Bad Elders: Leadership Hubris

Good or Bad LeaderThom S. Rainer is a well-known author, consultant, and speaker on church growth and leadership. He recently posted an article in his blog about hubris among church leaders.

“Hubris,” of course, means pride. It’s the Greek word for the kind of pride that goes before a fall.

Rainer teaches some lessons based on the failures of the Big Three American auto makers —

1. Leaders with hubris see others as inferior. The rest of the world does not get it. Others are just not as smart. As a result, these leaders do not listen well because others really don’t have anything worthy to say. Leaders with hubris thus lack patience with others. They definitely cannot see their own faults.

2. Leaders with hubris are slow to see deteriorating conditions in the organizations they lead. The CEO of General Motors declared in a 2007 letter to shareholders: “Our entire team rose up to meet the collective challenges we face.” The letter was written as the two-year losses for GM totaled over $12 billion. Leaders with hubris cannot see conditions getting worse because they cannot believe such conditions could take place under their leadership.

3. Leaders with hubris are quick-tempered. Some of the stories of the tempers of union leaders and the leaders of the Big Three are almost unbelievable. Their condescending and demeaning treatment of others reflects their own aggrandized view of themselves.

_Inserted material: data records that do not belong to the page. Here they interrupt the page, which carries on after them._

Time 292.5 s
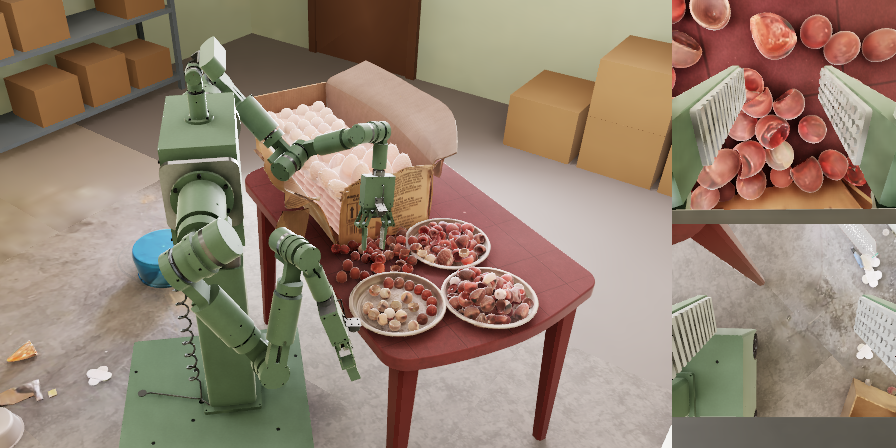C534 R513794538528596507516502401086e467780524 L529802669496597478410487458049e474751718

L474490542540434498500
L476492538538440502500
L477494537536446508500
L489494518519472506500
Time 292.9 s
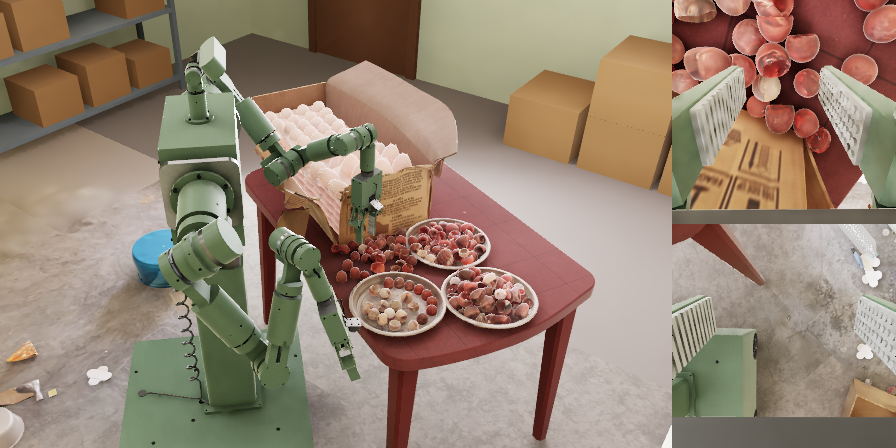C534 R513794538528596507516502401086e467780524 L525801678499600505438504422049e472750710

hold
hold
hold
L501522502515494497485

If anyone disagreed with them or got in their way, the self-righteous anger of the leader exploded.

4. Leaders with hubris expect to be served. The CEOs of the Big Three didn’t get it. They showed up at congressional hearings for bailout money in private corporate jets. Union leaders’ threats of strikes against the car companies garnered the workers such out-of-the-norm benefits that the very existence of the companies they worked for were jeopardized. In both cases, everyone was looking out for themselves, seeking to be served rather than seeking to serve.

In the church world, I think number 2 is the most common. I mean, how many times do the leaders of a church or a leader among the Churches deny that we have a problem? I mean, we’re in numerical decline and many among act as though the solution is to change nothing at all.

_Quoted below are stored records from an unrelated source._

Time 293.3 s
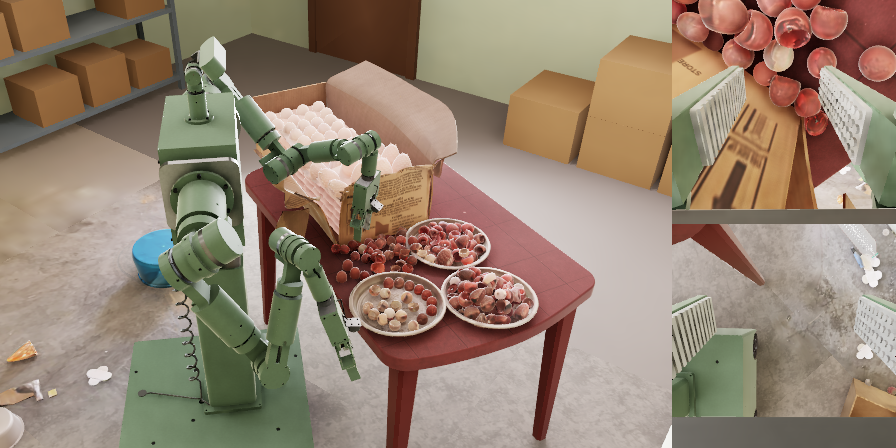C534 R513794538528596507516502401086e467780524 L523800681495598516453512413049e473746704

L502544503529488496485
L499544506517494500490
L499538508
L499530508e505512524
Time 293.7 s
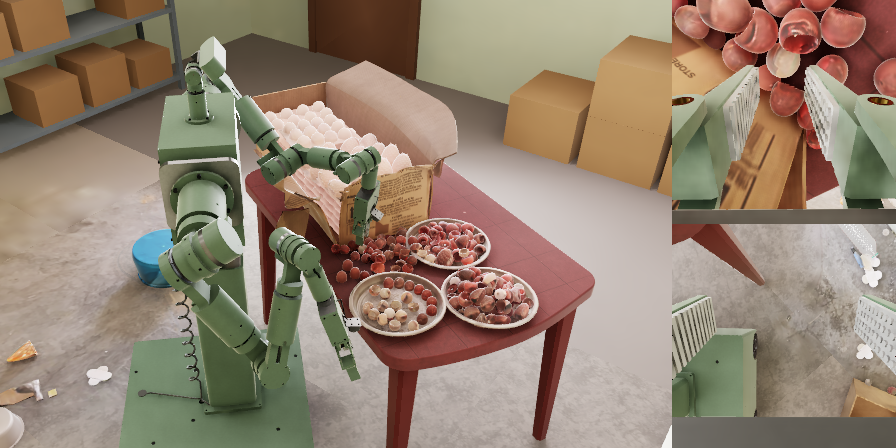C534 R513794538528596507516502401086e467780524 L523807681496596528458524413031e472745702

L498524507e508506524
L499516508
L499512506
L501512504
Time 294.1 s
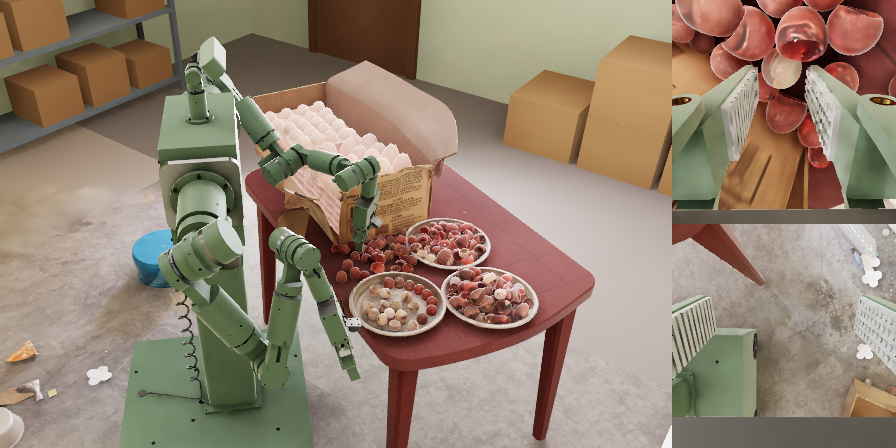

Fellow elders, check yourself against the list.


6 Responses

  1. I agreed that #2 has the most application in church settings.

    Elders are almost to a man- good guys who love God and his church, but so often are hindered by timidity and lack of vision.

  2. While #2 is probably the most common. Although I have personally seen #1 and #3 at work and it made being a minister in said church a very undesireble occupation, especially when the out come of those two traits were manifested in some very passive-aggresive ways.

    Grace and peace,


  3. Having worked in the U.S. auto industry for 32 years (now retired) I can attest to the external example of hubris. When I started in the late seventies, I looked around at the executives. I couldn’t find any I wanted to emulate in character.

    On a related note, I presented the following in a Wed. adult class recently.

    Powerpoint displayed the following:
    “What will happen to the church if we don’t do good?”

    I then said the following:
    “In the eighties, a group said we don’t understand commitment.
    In the nineties, a group said we don’t understand discipling.
    In the last decade, a group has said we don’t understand grace.
    I don’t always agree with the proposed solutions these groups have presented.
    However, I think the problem they present is real. We aren’t doing enough good.”

    This was an introduction to a series of lessons in Romans 12 which focuses on getting along with people.

  4. I saw all four of these take place in a church setting with a minister, and then be exacerbated by elders who demonstrated #2 regarding the situation. Here are concrete examples of how each of these principles were demonstrated. I am not exaggerating in the least:

    #1. “I run this church. When I talk at elders’ meetings, they get out their pencils and start writing.” “I’m here because I am a professional and the best at what I do. The elders searched all over the nation and all of the biggest names said I was their man.”

    #2. “This will be one of the best campus ministries in the nation. I will be the next [well-known campus minister] and we will hold revivals that fill [campus stadium].” (All the while students are disappearing because of their fear of his personal attacks against them; interns are resigning.)

    #3. Twenty minutes of yelling at an intern behind closed doors for turning in the wrong kind of receipt. “What I say goes and you will not defy that.” Angrily reprimanding an intern for not stacking pop cans in a cooler in the correct direction. (Remember, I am not making this up!) Using his menace to the point that another intern does not want to go home alone for fear of intimidation or violence from him.

    #4. “I’ll get what I want.” When questions of his personal conduct are raised, he immediately responds with what he is owed in the situation and what others’ duties are in their conduct towards him. “Show me the evidence in detail right now.”

    I could go on… So yes, elders, check yourselves AND your ministers against this list. And listen to those who bring legitimate concerns to you, especially if they actually have real evidence of wrongdoing.

  5. I was in a workshop with Dr Charles Siburt of ACU, recently. He made this observation: Every church fight he’s had experience with has always boiled down to the issues of power and control.

    I’ve not been able to find any exceptions to that observation.

  6. Rich,

    I think you’ve nailed it. We’ve failed to understand our mission as God’s people.